Control Options (MILP only)

 

Specifies how frequently to print the continuous iteration log

LOGFREQ=

Specifies whether the master problem is solved as a MILP with the current set of columns at the beginning of phase II

MASTER_IP_BEG=

Specifies whether the master problem is solved as a MILP with the current set of columns at the end of phase II

MASTER_IP_END=

Specifies the frequency of solving the master problem as a MILP with the current set of columns

MASTER_IP_FREQ=

Specifies the maximum number of outer iterations for the decomposition algorithm

MAXITER=


The following list describes the decomp-options in detail.

ABSOBJGAP=number

specifies a stopping criterion for the continuous bound of the decomposition.

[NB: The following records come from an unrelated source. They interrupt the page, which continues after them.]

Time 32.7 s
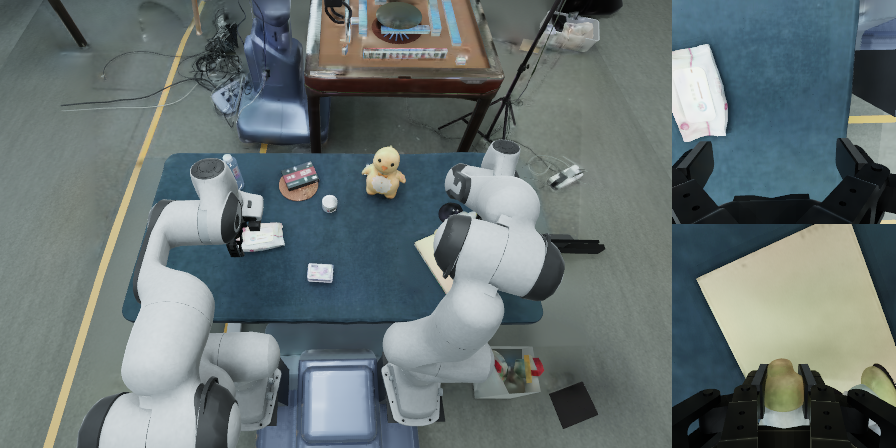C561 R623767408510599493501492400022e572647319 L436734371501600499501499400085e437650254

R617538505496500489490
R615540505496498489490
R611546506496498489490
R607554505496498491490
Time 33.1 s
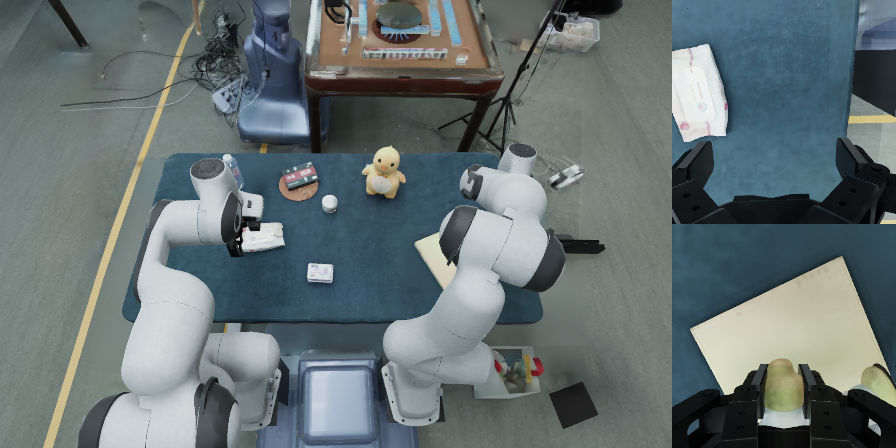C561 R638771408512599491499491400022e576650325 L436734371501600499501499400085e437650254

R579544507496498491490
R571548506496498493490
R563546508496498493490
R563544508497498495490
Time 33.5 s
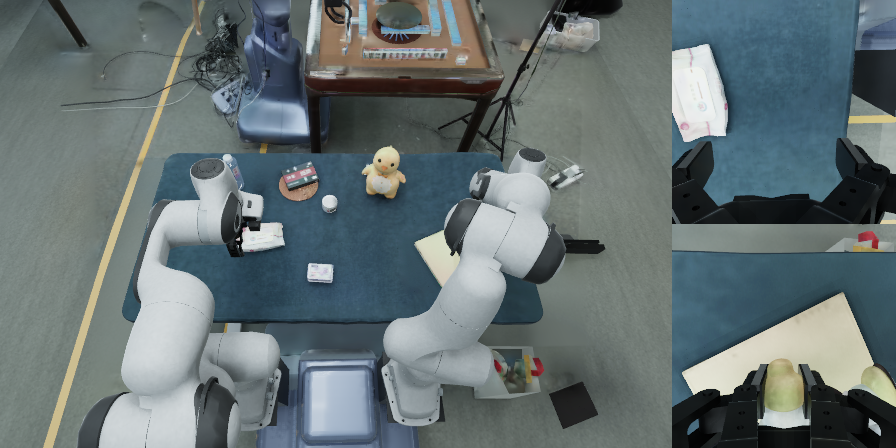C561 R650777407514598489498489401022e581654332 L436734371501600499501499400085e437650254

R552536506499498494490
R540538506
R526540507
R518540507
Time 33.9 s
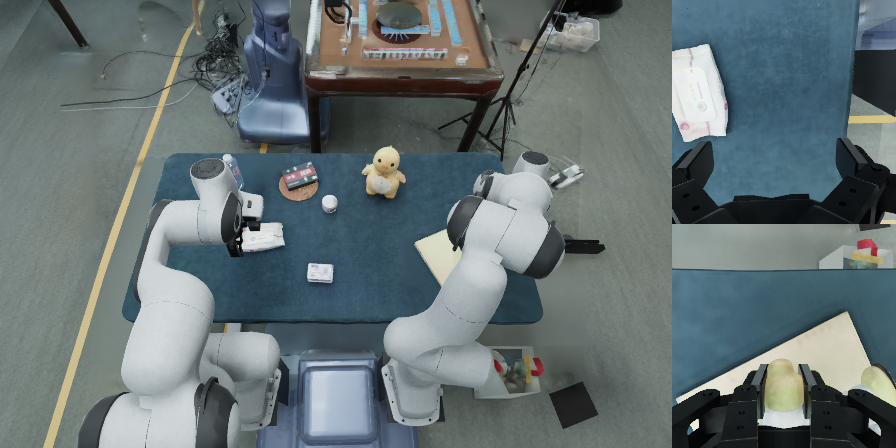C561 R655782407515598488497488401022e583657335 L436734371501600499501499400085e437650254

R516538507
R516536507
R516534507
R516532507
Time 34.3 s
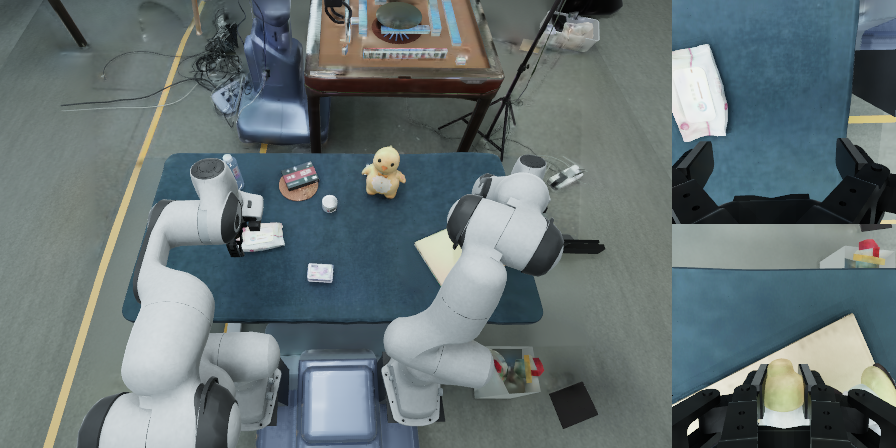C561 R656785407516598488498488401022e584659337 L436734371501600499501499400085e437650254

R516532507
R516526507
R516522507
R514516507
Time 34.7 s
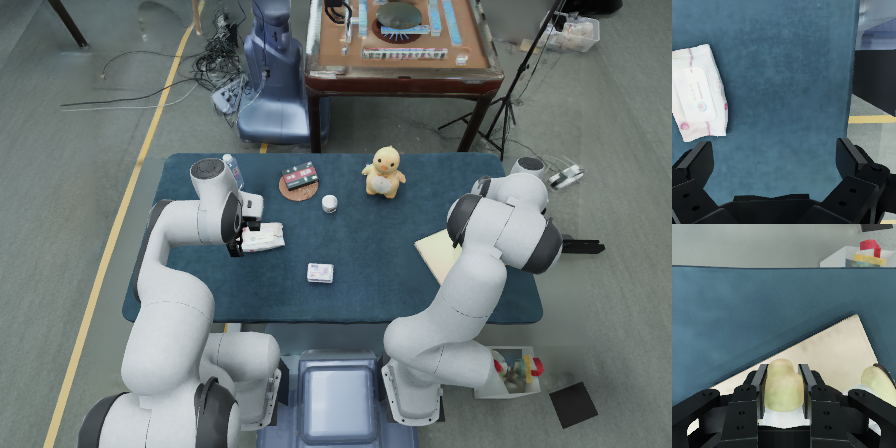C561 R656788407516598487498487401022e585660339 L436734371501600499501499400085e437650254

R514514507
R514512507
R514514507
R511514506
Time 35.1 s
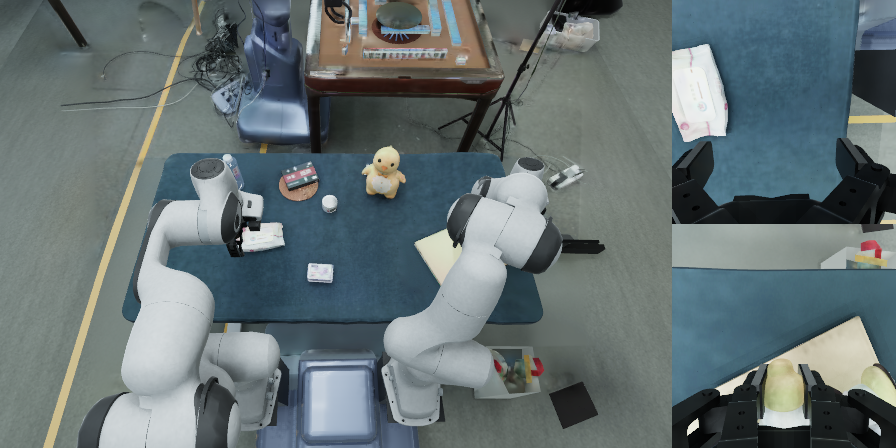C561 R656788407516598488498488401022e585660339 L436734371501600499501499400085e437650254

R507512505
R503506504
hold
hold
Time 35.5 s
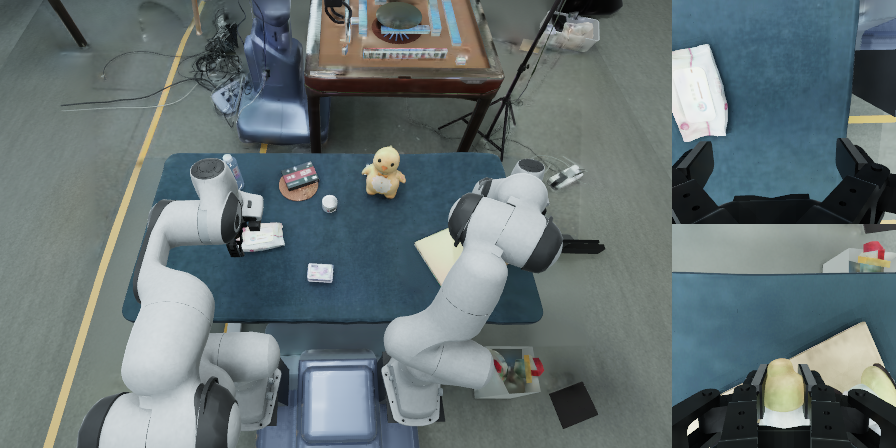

When the absolute difference between the master objective and the best dual bound falls below the value of number, the decomposition algorithm stops adding columns. The value of number can be any nonnegative number. The default value is the value of the OPTTOL= main solver option.

BLOCKS=SAS-data-set

specifies (for OPTLP and OPTMILP procedures only) the input data set that contains block definitions to be used by the decomposition algorithm if METHOD=USER. See the section The BLOCKS= Data Set in PROC OPTMILP and PROC OPTLP for more information. To specify blocks in PROC OPTMODEL, use the .block constraint suffix instead (see the section The .block Constraint Suffix in PROC OPTMODEL).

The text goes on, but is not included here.